复杂路况下的车道线高精度检测方法

doi:10.3778/j.issn.1002-8331.2404-0322

摘要/Abstract

摘要： 复杂路况下的大雾、强光或无视觉线索使得车道线检测的可用信息十分有限，导致车道线的检测精度不高。针对该问题，在一种基于分割+分类的检测模型上提出一种新的车道线检测方法DrfLane（DCNV3+RT-DETR+FocalDiceLoss Lane）。在残差网络的特征提取模块中引入动态卷积，使网络能够根据不同特征动态调整卷积核的形状，增强模型在不同场景下的适应能力。在此基础上对残差网络的输出特征进行多尺度特征融合，使得模型能够同时捕捉到更多局部细节和全局结构，以提升模型对不同尺度车道线的感知能力，从而提高预测精度。此外，针对传统方法在检测过程中未能考虑到车道线的细长结构进而导致正负样本不均衡，通过建立FocalDiceLoss解决样本类别不平衡和难易样本问题。将该方法与目前先进的车道线检测算法在大型复杂路况数据集CULane上进行了实验对比，结果表明该方法在检测精度方面比其他优秀方法均有提升，验证了所提方法对车道线检测的准确性和有效性。

关键词: 车道线检测, 动态卷积, 多尺度融合, 结构损失, 锚点

Abstract: Fog, glare or no visual cues in complex road conditions make the available information for lane line detection very limited, resulting in poor lane line detection accuracy. To address this problem, this paper proposes a new lane line detection method DrfLane (DCNV3+RT-DETR+FocalDiceLoss Lane) on a segmentation+classification based detection model. Dynamic convolution is introduced into the feature extraction module of the residual network, so that the network can dynamically adjust the shape of the convolution kernel according to different features, and enhance the model’s adaptability in different scenes. On this basis, multi-scale feature fusion is performed on the output features of the residual network, which enables the model to capture more local details and global structures at the same time, in order to enhance the model’s ability to perceive lane lines at different scales, and thus improve the prediction accuracy. In addition, to address the problem that traditional methods fail to consider the elongated structure of lane lines during the detection process and thus lead to the imbalance of positive and negative samples, the problem of sample category imbalance and difficult and easy samples is solved by establishing the FocalDiceLoss. The experimental comparison between the pproposed method and the current advanced lane line detection algorithms is carried out on a large and complex road condition dataset CULane, and the results show that the proposed method has improved the detection accuracy than other excellent methods, which verifies the accuracy and effectiveness of the proposed method for lane line detection.
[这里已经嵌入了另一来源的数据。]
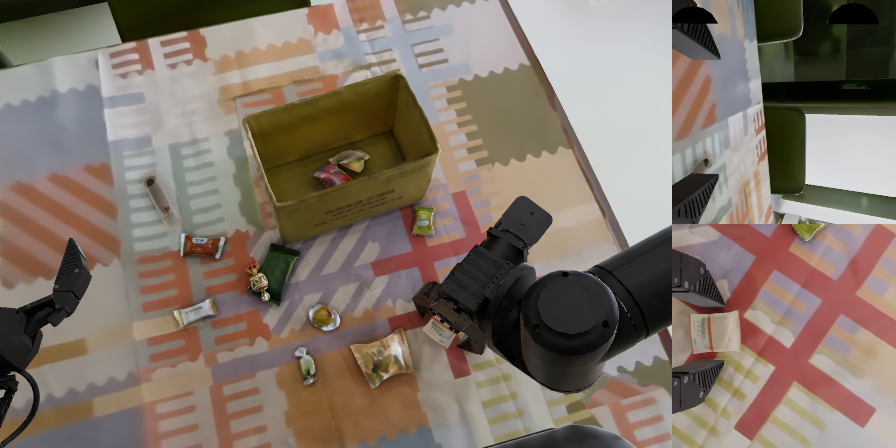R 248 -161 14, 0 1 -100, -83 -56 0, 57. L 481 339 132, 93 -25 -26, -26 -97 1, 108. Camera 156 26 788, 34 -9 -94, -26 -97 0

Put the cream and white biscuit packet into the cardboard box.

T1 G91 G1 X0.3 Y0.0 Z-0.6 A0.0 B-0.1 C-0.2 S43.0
Key words: lane line detection, dynamic convolution, multiscale fusion, structural loss, anchor points

李超, 唐雅琪, 彭琴. 复杂路况下的车道线高精度检测方法[J]. 计算机工程与应用, 2025, 61(15): 269-277.

LI Chao, TANG Yaqi, PENG Qin. High-Precision Detection of Lane Lines in Complex Road Conditions[J]. Computer Engineering and Applications, 2025, 61(15): 269-277.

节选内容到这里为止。